Albert Einstein was one of its adherents, and in one of his equations that modeled the universe, he added a number called the cosmological constant as a fudge factor to cancel out the way that gravity would otherwise draw a static universe together on itself.
Then in the 1920s, astronomer Edwin Hubble proved the universe was expanding, much to his own disbelief.
And Einstein realized his cosmological constant was unnecessary, later calling it the biggest blunder of his career.
And then, in the 1990s, it was proven that the expansion is accelerating, and cosmologists are looking again to Einstein's cosmological constant to give it a positive value, which we're equating with the placeholder term dark energy.
Are we going to have to turn everything on its head again tomorrow?
I don't know, but the chances are non-zero.
Number six, dinosaurs were cold-blooded.
Most reptiles are cold-blooded, ectothermic in technical terms, meaning their body temperature relies on environmental sources of heat.
And so, for most of the history of our knowledge of dinosaurs, it's been accepted as a given that they were cold-blooded too.
Being cold-blooded is really efficient.
You don't use up energy running an internal heater.
Being warm-blooded, or endothermic, means you use additional energy to crank up the metabolism when needed to warm up.
But these days, we have newer, more detailed knowledge.
We now know that birds, which are descended from dinosaurs, are warm-blooded.
But we also know that warm and cold-blooded is a false dichotomy.
There are many different ways that different species regulate their body temperature.

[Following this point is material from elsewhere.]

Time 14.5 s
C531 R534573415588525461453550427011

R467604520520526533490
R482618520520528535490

Some are homeothermic, poikilothermic, mesothermic, heterothermic, stenothermic, urothermic.
But I'll just stop here.
It's rarely perfectly accurate to describe most given species as being purely of one type or another.

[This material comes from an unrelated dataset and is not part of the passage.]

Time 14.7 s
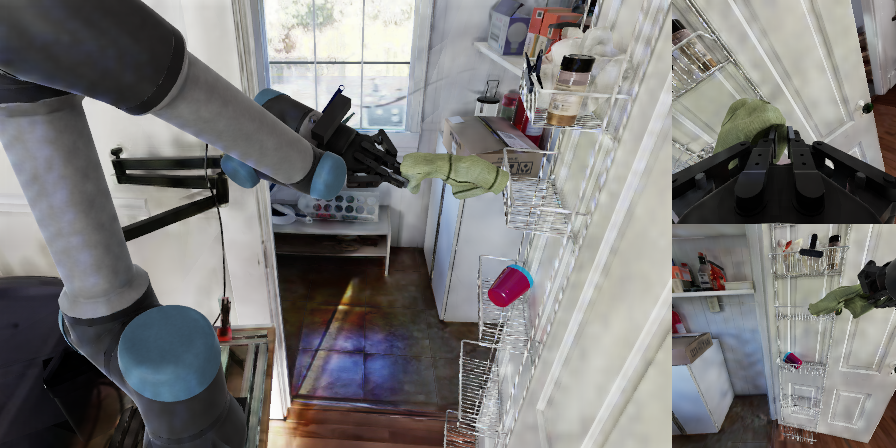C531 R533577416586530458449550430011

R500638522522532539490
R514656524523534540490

But substantial research, mostly in just the past few years, has now taught us that most dinosaurs probably weren't strictly ectothermic.
Among this is study of dinosaur eggshell fossils subjected to a test called clumped isotope paleothermometry.
Long story short, you can determine the mother's internal body temperature by looking at the order of oxygen and carbon atoms in a fossil eggshell.
Is that wild?
Beyond Warm and Cold 00:03:33
Yes.
Were all dinosaurs cold-blooded?
No.
Well, that's enough for today.
If you've got any other favorite examples, respective of the criteria we laid out up top, send them my way at brian at skeptoid.com.
Maybe we can put together a part two.
But regardless, take these examples as nothing more or less than what they are.
Real-world examples of the scientific method in action.
Everything you know now that is the result of the scientific method changed uncounted times before you learned it.
And it'll continue changing long after you've forgotten it.
That's why it's best.
It changes at the drop of a hat, the instant new data comes in and is confirmed by the community.
This is a challenging concept for many, but if you can keep your mind open to whatever we can learn by following the scientific method, you will be right far more often than you're wrong.
Embrace what we can learn by the best method we know of and live in a state of perpetual excitement that something you know, and none of us can guess what it might be, will change tomorrow and explode into something newer, smarter, and better.
That is the excitement and the passion of science.